Segundo cálculos feitos pelo economista, educador e planejador financeiro, Marcos Silvestre, se a pessoa financiar um apartamento de R$ 100 mil, pagando prestações de R$ 1 mil durante 25 anos (300 meses), com taxa de juro de 10,25% ao ano, no final do período, o montante pago ao banco será R$ 300 mil. “Não se esqueça que tais parcelas ainda deverão ser reajustadas por algum índice de inflação!”, explica o professor e planejador Silvestre no boletim publicado em 29 de outubro de 2010.

O juro é a remuneração cobrada pelo banco em troca do dinheiro emprestado a você. A instituição financeira corrige sua dívida mensalmente e a taxa de juro é calculada sobre esse valor. O juro aplicado, todo mês, sobre o dinheiro emprestado, eleva sua dívida inicial da R$ 100 mil para R$ 300 mil após 25 anos.

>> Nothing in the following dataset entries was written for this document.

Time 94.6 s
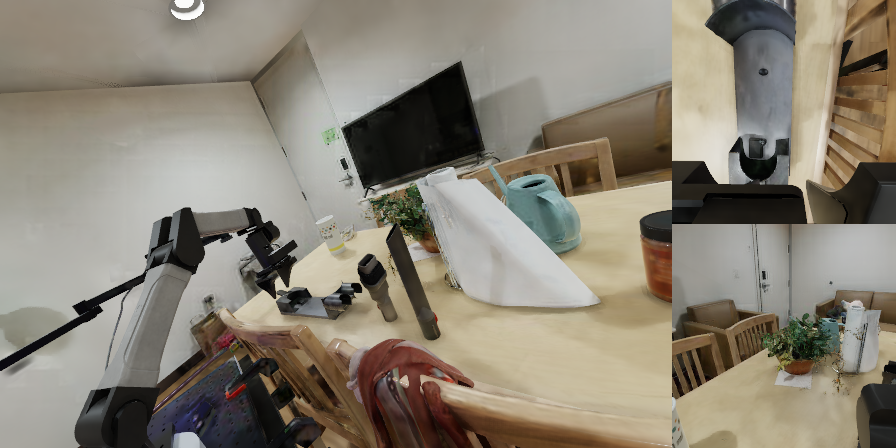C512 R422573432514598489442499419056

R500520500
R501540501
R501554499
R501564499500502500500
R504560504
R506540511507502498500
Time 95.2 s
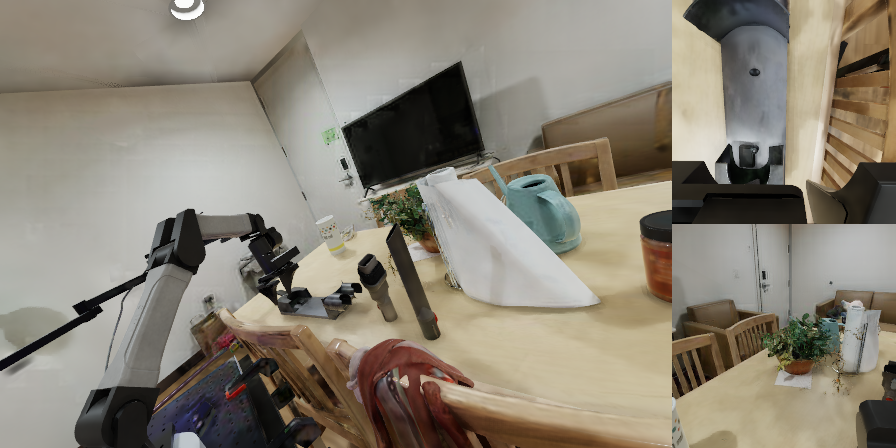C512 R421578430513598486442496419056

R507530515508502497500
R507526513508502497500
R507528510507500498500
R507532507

O planejador financeiro Marcos Silvestre explica que, daquela prestação de R$ 1 mil paga ao banco, se você usar parte dela para pagar um aluguel de R$ 350,00, conseguindo aplicar mensalmente os R$ 650,00 restantes em algum produto com taxa de juro de 10,25% ao ano, você alcançará os R$ 100 mil em 11 anos – menos da metade do período de dívida com o banco.

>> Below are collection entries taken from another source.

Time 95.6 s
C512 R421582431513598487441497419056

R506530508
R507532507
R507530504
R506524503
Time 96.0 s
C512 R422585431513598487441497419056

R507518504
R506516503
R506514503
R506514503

Em 2010, o crédito para a compra de bens tem como destaque o financiamento de veículos. A dívida dos brasileiros com automóveis financiados somava R$ 94,1 bilhões em dezembro de 2009, segundo dados do Banco Central (BC). Em setembro de 2010, a dívida aumentou para R$ 125,3 bilhões, em função da maior demanda por veículos.

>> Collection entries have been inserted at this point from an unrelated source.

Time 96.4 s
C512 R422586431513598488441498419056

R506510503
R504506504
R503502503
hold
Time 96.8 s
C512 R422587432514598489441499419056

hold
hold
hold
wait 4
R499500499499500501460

Em média, a taxa de juro para a compra de um veículo financiado é de até 2% ao mês no setor. No acumulado de 2010, até setembro, a taxa de juro alcançou 23,2%. “É uma das menores taxas do mercado em função da garantia. Automóveis são bens que ficam alienados ao banco. No caso de inadimplência, são tomados. Como a operação tem garantia, é possível trabalhar com taxa de juro menor e prazo maior. A média de prazo de pagamento dos veículos financiados, praticada pelo mercado, é de 48 meses”, afirma Ademiro Vian, diretor adjunto de Produto e Financiamentos da Febraban.

Novamente, vamos ao cálculo do professor e planejador financeiro Marcos Silvestre. O carro zero quilômetro mais barato no mercado (1.0, sem ar condicionado, sem direção hidráulica) custa R$ 25 mil. Ao dar R$ 2,5 mil de entrada, o restante será financiado em 60 prestações (5 anos), de R$ 650,00, com incidência da taxa de 1,99% ao mês. No final do período, você terá pago R$ 41.500,00 pelo carro.

Se você atuasse como investidor, primeiramente, depositaria os R$ 2,5 mil da entrada do carro na caderneta de poupança. Depois, faria depósitos de R$ 650,00 na poupança durante 30 meses. Segundo cálculos do professor Marcos Silvestre, você conseguiria comprar o carro em dois anos e meio. “Daqui a 30 meses, o carro terá subido de valor, não custará os mesmos R$ 25 mil. O valor da tabela desse carro poderá ser R$ 27 mil ou R$ 28 mil. Porém, o valor efetivo para a compra à vista, em dinheiro, será de, no máximo, os R$ 25 mil planejados”, explica Marcos Silvestre no seu boletim publicado em 19 de novembro de 2010.